Fănică Panait also became a local councillor in Racovița commune, Brăila county, after the Revolution. CNSAS also exposed him as a collaborator with the Securitate. The documents submitted to the court by CNSAS show that, as a nurse in the medical clinic in Șutești commune, he was recruited to inform on abortions He also signed a work commitment.
In an informative handwritten note, Panait informed the Securitate that, following a discussion with some colleagues, he found out that a high school girl from the village had been pregnant and had performed an abortion on herself. The informant was confident that the Securitate would take the “necessary measures”.
Contacted by The Decree Chronicles by phone, Fănică Panait was reluctant to speak to us. When we wanted to talk about “abortions during the communist period”, he ended the conversation.
Police Officers “present” at
Gynaecological Probes on Women
Police Officers “present” at Gynaecological Probes on Women
In addition to abortions, police officers were also involved in gynaecological examinations on women. Testimonies gathered by researchers after 1989 mention that, in many cases, the doctor was assisted by a police officer. Such checks also took place in high schools, according to historian Florin Soare.
Although the checks were done under the official pretext of protecting the woman’s health and the early discovery of any uterine diseases, the presence of policemen showed the real purpose: to detect any undeclared pregnancies.

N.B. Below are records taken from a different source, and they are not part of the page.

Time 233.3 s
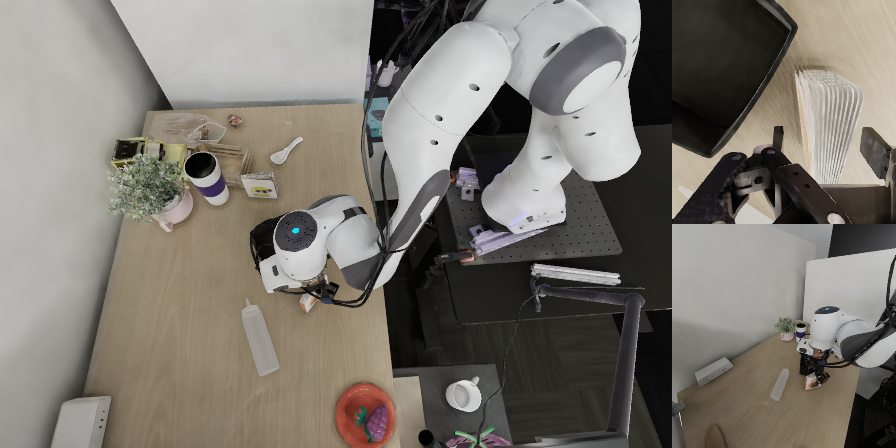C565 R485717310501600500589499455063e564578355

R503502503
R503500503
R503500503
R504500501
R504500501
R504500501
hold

In Botoșani, in 1983, the communist authorities congratulated themselves because almost 10,000 women in the county between the ages of 20 and 40 had undergone “thorough” gynaecological checks, and 7,200 young girls had participated in “pro-family” education and health actions.
Although few, there were still signs of goodwill and humanity in the era of the Decree. There are cases of doctors who did not report abortions and pregnancies, as well as prosecutors and policemen who turned a blind eye. However, Florin Soare’s conclusion is that the years of the Decree meant a lot of opportunism and dehumanization:
“There were doctors who told on each other,” he says. “Parents who told on their daughters when they had an abortion, and husbands who told on their wives.”

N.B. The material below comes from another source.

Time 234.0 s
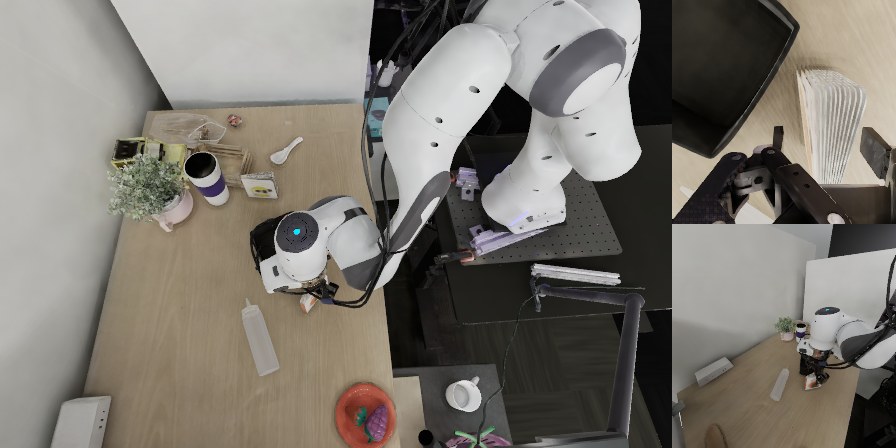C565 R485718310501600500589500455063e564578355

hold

Researcher Gail Kligman also notes in the ‘The Duplicity Policy’ the bitter discovery made by a doctor. In hospitals, all actions depended on the status of the Head of Department. If he managed to hold influence over the policemen, “then some women survived. If the boss was a supporter of the party, then women were left to die until the policeman or prosecutor came”.

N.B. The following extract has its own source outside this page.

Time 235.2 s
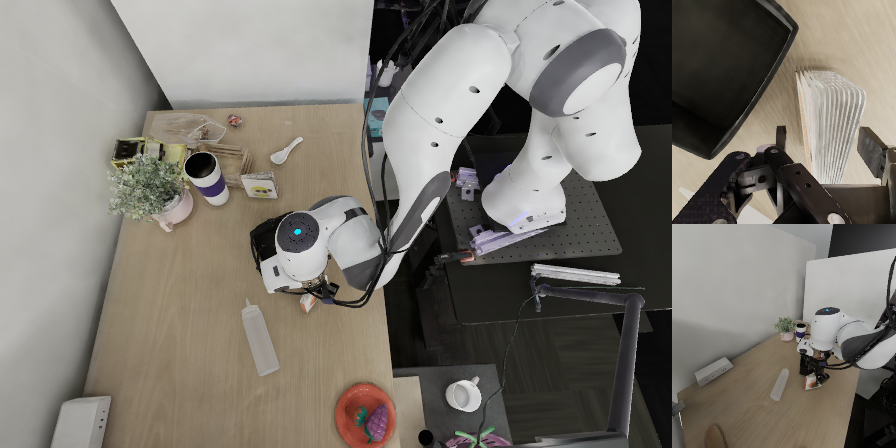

When it comes to legal responsibility, it was hard to prove anything after the fall of communism, because the cases relied solely on the testimonies of those who went through the trauma. The medical documents of the time do not always reflect the truth, says Florin Soare. Access to the hospital archives is not an easy task either, and the reasons for refusal can vary, says the historian.
Soare’s mother recounted, with tears in her eyes, a story from 1984, when she was in the hospital giving birth to him. A seriously ill girl was brought to the bed next to hers. The girl was 20 years old. She died shortly after.
In the last hours of her life, the nurses stroked her hair and helplessly asked her:
“Why wouldn’t you admit what happened to you?”